Against all this, it is equally hard to believe that the specifically anti - aristocratic, anti-feudal revolutionary ideology of the Rights of Man would have emerged as it did without the jumble of accident, miscalculation, and misunderstanding which coalesced into a revolution in specifically French circumstances. It is equally hard to believe that anything as extraordinary as dechristianization would have occurred without the monumental misjudgement which produced the Revolution's quarrel with the Catholic Church. Without that quarrel, the dramatic revival in the authority of the papacy also seems inconceivable. Representative government may well have been on the horizon, but how long would the ideal of popular democracy have taken to establish itself without the example of the sansculotte movement? it certainly transformed and widened out of all recognition the cause of parliamentary reform in England-although the blood-stained figure of the sansculotte probably galvanized conservative resistance on the other side. Above all, the revolutionaries' decision to go to war, which all historians agree revolutionized the Revolution, destroyed an established pattern of warfare in a way no old regime government would otherwise have promoted.

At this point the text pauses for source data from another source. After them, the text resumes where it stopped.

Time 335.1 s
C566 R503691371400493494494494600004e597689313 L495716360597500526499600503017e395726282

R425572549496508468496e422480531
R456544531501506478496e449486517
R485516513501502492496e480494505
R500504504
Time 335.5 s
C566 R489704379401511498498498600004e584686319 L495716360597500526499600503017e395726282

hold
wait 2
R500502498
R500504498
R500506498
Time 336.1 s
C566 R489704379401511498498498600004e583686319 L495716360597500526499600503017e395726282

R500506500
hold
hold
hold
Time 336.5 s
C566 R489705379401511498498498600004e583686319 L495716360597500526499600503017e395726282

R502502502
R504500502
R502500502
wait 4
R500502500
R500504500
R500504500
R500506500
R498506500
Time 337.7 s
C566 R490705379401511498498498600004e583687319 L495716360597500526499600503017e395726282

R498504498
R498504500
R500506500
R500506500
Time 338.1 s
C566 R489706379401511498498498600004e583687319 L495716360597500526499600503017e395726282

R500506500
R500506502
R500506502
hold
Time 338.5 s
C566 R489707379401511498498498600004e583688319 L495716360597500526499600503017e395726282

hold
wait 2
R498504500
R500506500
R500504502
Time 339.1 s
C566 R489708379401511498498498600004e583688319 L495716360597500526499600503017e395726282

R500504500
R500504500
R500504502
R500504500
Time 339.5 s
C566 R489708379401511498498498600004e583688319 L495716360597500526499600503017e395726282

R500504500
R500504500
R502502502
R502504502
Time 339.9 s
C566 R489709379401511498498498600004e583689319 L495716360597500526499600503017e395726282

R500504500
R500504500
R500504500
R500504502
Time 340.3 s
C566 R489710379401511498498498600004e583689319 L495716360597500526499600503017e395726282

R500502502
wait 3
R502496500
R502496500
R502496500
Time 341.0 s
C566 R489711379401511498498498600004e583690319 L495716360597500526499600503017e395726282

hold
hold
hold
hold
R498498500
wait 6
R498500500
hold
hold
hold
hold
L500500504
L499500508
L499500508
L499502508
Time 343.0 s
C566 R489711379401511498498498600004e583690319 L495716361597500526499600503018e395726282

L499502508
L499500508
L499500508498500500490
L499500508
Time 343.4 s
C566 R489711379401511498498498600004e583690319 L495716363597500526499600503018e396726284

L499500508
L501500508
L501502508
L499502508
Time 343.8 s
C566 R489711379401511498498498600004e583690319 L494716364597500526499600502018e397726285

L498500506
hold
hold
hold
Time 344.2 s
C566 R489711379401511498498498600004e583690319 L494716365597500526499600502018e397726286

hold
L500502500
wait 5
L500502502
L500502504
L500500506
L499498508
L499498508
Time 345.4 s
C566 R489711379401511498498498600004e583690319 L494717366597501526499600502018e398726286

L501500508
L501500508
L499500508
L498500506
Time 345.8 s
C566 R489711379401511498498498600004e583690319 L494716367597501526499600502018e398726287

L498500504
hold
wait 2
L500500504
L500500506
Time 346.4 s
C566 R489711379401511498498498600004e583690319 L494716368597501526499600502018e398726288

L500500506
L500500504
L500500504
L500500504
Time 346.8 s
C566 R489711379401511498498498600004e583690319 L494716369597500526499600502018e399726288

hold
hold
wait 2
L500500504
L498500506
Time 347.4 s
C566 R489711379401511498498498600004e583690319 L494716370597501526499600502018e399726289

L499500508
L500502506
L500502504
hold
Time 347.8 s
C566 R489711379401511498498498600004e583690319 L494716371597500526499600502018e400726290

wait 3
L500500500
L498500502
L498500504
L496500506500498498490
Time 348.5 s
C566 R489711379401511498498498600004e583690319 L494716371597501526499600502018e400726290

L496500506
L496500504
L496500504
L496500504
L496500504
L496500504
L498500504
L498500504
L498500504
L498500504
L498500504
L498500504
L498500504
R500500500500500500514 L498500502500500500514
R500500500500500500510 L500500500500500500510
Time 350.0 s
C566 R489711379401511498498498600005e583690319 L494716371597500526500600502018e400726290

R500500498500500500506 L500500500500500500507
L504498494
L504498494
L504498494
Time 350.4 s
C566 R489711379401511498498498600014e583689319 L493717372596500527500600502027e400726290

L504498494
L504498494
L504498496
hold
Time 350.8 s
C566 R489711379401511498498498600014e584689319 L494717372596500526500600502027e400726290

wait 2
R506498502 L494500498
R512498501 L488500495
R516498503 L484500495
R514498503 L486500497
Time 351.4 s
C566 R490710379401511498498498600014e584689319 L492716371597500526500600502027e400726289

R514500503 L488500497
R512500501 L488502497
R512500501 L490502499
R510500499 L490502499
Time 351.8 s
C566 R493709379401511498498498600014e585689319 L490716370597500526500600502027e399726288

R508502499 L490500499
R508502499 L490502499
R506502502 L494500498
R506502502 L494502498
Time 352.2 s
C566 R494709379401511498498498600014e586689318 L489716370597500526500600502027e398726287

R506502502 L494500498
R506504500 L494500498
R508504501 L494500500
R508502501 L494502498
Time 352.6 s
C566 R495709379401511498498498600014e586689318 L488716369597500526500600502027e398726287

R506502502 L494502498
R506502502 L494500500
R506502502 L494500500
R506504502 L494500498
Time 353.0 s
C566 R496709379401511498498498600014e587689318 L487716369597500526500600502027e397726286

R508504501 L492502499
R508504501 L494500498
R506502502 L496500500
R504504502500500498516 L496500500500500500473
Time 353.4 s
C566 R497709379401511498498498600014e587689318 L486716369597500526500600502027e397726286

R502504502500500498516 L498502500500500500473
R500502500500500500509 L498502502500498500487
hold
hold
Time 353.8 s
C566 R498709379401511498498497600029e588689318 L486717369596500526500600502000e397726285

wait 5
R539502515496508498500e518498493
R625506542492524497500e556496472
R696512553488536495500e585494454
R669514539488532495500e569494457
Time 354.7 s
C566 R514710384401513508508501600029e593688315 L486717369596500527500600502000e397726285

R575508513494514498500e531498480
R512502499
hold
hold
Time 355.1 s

Arming the people was the last thing they would have dreamed of The emergencies of that war in turn produced the scenes which have indelibly marked our memory of the Revolution: the Terror. Massacres were nothing new, and the worst ones of the 1790s occurred outside France. But there was something horribly new and unimaginable in the prospect of a government systematically executing its opponents by the cartload for months on end, and by a device which, however humane in concept, made the streets run with blood. And this occurred in what had passed for the most civilized country in Europe, whose writers had taught the eighteenth century to pride itself on its increasing mildness, good sense, and humanity. This great drama transformed the whole meaning of political change, and the contemporary world would be inconceivable if it had not happened. In other words it transformed men's outlook.

 

 

 

Chapter Questions on the French Revolution

 

1.    What seems to have motivated many of the revolutionaries, as revealed by the demands made prior to the French Revolution and the actions taken during the revolution?

 

2.    What factors help explain why this revolution occurred in France, one of the most prosperous and powerful nations of Europe? What does this explanation add to the significance of the revolution?

 

3.    With the advantage of hindsight, what might the monarchy have done to retain control and minimize revolutionary changes?

 

4.    In what ways should the French Revolution be considered a middleclass revolution?